- Nigdy więcej takich imprez- jęknęłam w poduszkę zachrypniętym głosem. Tamten wieczór, a raczej prawie rano, bo to było ponad dwie godziny temu, był bardzo... śmiały, że tak powiem.
Wyłączyłam wnerwiające urządzenie pobudzające w moim telefonie, zwane potocznie budzikiem, ale nadal nie miałam ochoty otwierać oczu.
- Wstajemy kochanie- usłyszałam gdzieś przed sobą znajomy głos na co niechętnie otworzyłam zaspane oczy.
- Czego?-warknęłam i spojrzałam na blondyna z mordem w oczach.
- Widzę, że wieczór się podobał, Sweety- uśmiechnął się, krzyżując ręce na torsie. Opierał się o futrynę drzwi, ubrany w białą bokserkę i dresowe spodnie.
- Yhym, podobał- westchnęłam i przekręciłam się na plecy, które swoją drogą, bolały cholernie- jestem padnięta.
- No nie dziwię się- stwierdził- chodź na śniadanie. Prawie wszyscy jeszcze śpią - wyszedł, a ja znowu zamknęłam oczy.
No jak mi się nie chce!
Ściągnęłam z siebie kołdrę, co skutkowało falą jakiś dziwnych dreszczy i usiadłam na łóżku. Głowa boli jak cholera, czuję się jakbym miała na niej stu kilowy kawał betonu. Z przymrużonymi oczami powlekłam się do łazienki, gdzie nawet zwykły prysznic okazał się być katorgą. Kiedy tylko woda obiła się o ściany kabiny myślałam, że to karabin maszynowy.
- No zamknij się!- jęknęłam i zaraz się skrzywiłam na głośny dźwięk.
Nigdy więcej...
Wyszłam z pokoju i ruszyłam w kierunku schodów. Nie patrzyłam gdzie stawiam kroki, oczy miałam przymknięte.
Nagle obiłam się o coś twardego i ciepłego. Coś, co pachniało słodko. Baaardzo słodko.

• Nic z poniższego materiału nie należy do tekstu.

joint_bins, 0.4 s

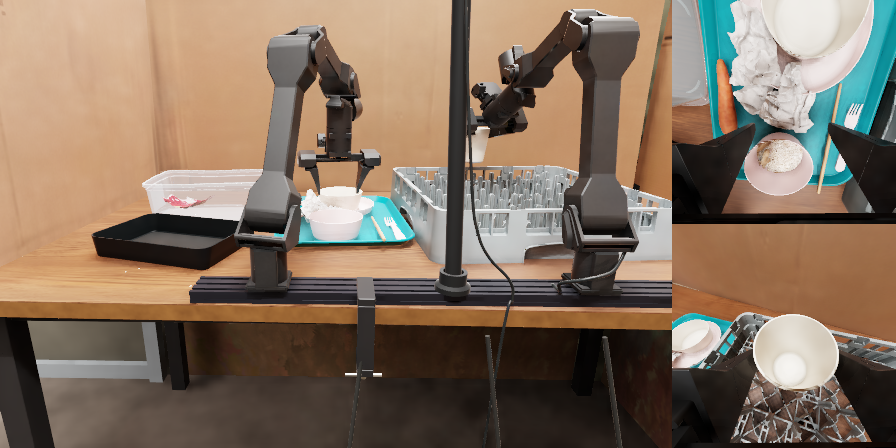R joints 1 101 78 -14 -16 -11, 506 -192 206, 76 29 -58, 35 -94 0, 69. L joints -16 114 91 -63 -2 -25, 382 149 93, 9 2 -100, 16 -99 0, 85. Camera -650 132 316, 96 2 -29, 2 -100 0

- Powoli- usłyszałam na co podniosłam wzrok. Czarna koszulka opinała ściśle jego umięśniony tors, odsłaniając oczywiście pokryte tuszem ramiona.
Oddychać...
Trzymał mnie za ramiona i patrzył prosto w oczy. Matko...
- Dzień dobry- uśmiechnął się unosząc prawy kącik ust.
- Dobry- bąknęłam cicho i odsunęłam się od niego.
- Głowa boli?- zapytał i razem ze mną zaczął schodzić na dół. Wygląda zadziwiająco... normalnie? Po wczorajszym piciu...
- A ciebie nie?- zapytałam i rozmasowałam skronie.
- To mało powiedziane- westchnął, kiedy zeszliśmy do salonu, a potem do kuchni.
- O! Nareszcie!- krzyknął specjalnie Niall i oparł się biodrami o blat kuchenny.
- Przymknij się Horan- warknął cicho Malik i zgromił go spojrzeniem.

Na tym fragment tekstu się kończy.